A friend of mine recently bought a car for his college-age daughter. She wanted a Jeep, but it didn’t pass the Dad test, so he found something a little more practical. But it got me thinking. My son will be driving in about eight years. He’s a rough-and-tumble type. It’s never easy to predict what a future 16-year-old will think is “cool,” but unlike parents, the older Jeeps get, the cooler they are.

My brother, Eric, owns a 2014 Wrangler Rubicon, and he invited us to try it out on an off-road course. I took my wife and son along. The course was full of trail runs, hill climbs and rocky creekbeds, and the Jeep plowed over and through every obstacle in our path. My wife and I agreed on the spot to buy one the following week.

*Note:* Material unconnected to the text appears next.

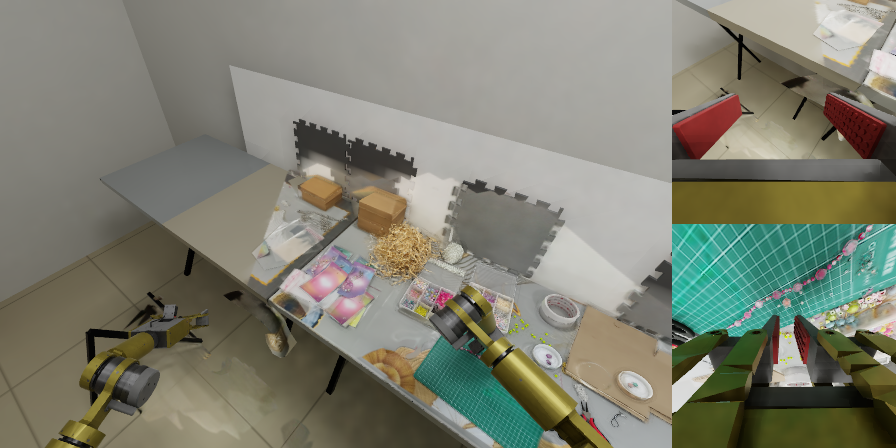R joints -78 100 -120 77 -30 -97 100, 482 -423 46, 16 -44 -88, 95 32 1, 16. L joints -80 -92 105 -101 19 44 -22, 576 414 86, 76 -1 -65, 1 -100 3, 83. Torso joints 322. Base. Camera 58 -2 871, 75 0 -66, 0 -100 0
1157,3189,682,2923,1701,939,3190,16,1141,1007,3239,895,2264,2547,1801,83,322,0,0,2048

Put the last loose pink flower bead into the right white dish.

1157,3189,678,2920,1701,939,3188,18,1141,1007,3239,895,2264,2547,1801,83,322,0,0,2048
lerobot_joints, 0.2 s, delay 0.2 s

Eric accompanied me to the dealership and we settled on the 75th anniversary edition of the Wrangler Unlimited. By the time I had signed all the paperwork, it was evening. When we pulled off the lot and onto the road, it appeared that our fog lights were on but the headlights were not. “No, they’re on,” Eric said. “Jeeps still come with the old bulb headlights. Most people replace them.”

Feeling suddenly apprehensive about our journey, I switched the radio on, thinking some music would calm my nerves. But I could barely read the screen, and the sound from the factory speakers was weak and tinny. “Yeah, they don’t put good radios in these,” Eric said. “Most people replace them.”

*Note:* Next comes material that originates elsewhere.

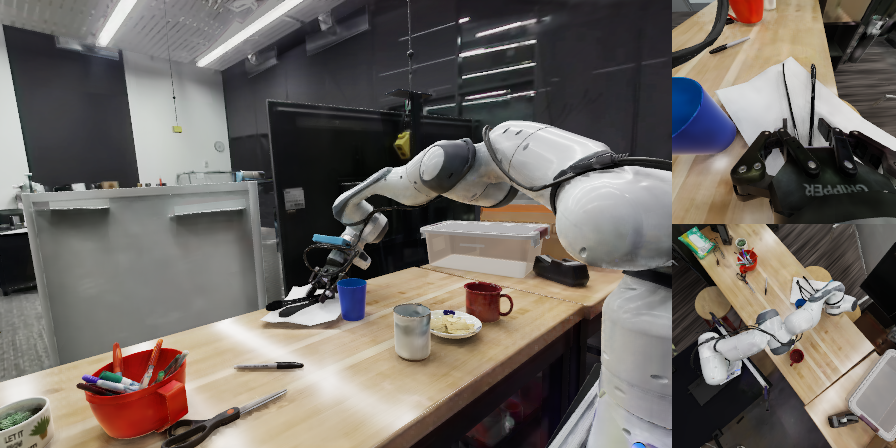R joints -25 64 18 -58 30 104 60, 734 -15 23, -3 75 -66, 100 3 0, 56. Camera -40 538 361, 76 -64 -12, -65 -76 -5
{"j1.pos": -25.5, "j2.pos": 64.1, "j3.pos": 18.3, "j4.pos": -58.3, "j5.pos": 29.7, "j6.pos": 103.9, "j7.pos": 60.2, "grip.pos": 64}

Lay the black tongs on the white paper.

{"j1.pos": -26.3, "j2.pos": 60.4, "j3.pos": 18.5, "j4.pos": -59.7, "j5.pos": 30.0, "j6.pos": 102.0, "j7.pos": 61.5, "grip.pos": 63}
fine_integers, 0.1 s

That’s when I began to realize that you don’t buy a Wrangler; you build it. By the time I got home, I had decided to add trail lights and upgrade the factory headlights, stereo and stabilizer bar. I found everything online, including a switch panel for the lights.

I had a few questions about the panel, so I sent an email to the supplier’s customer support team. To my surprise, I quickly received a reply — from the CEO! I learned that he, like any number of Jeep accessory producers, started as an enthusiast and wound up capitalizing on an invention he built for his own vehicle. I relayed my surprise that he answered my email, and he said he is automatically cc’d on every customer service request and tries to handle as many as he can personally. And this isn’t a guy sitting in a garage with a laptop. He has 70 employees.

When our founder, Ed Bobit, was still with us, he would ask the publishers for accounts he could work on personally — advertisers, conference speakers, anything we had trouble closing. Imagine the surprise of an industry supplier or executive getting a personal phone call from the guy who owns the magazine. Needless to say, it was highly effective.

I don’t expect you to answer every email or phone call that comes into your dealership, but what if you or your GM took the next one? What would you learn about your customers and your processes? The entrepreneurial spirit courses through our industry. I wish you the best of success, and I hope you never lose the love and enthusiasm your business was founded upon.